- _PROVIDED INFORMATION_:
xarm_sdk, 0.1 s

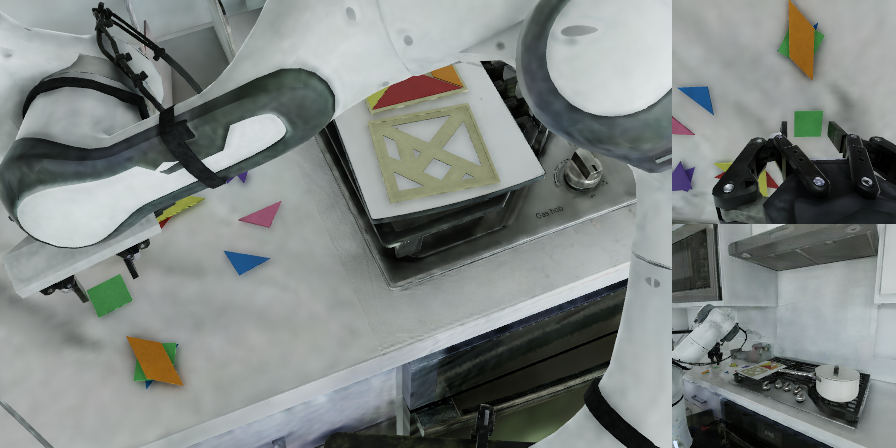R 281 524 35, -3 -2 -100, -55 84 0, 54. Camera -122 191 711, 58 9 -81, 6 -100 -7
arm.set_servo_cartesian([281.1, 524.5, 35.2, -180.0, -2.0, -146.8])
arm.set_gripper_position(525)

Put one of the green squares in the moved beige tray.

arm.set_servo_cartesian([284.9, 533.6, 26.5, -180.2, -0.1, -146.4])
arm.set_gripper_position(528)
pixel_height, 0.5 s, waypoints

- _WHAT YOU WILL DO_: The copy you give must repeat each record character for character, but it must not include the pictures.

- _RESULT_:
xarm_sdk, 0.1 s

R 281 524 35, -3 -2 -100, -55 84 0, 54. Camera -122 191 711, 58 9 -81, 6 -100 -7
arm.set_servo_cartesian([281.1, 524.5, 35.2, -180.0, -2.0, -146.8])
arm.set_gripper_position(525)

Put one of the green squares in the moved beige tray.

arm.set_servo_cartesian([284.9, 533.6, 26.5, -180.2, -0.1, -146.4])
arm.set_gripper_position(528)
pixel_height, 0.5 s, waypoints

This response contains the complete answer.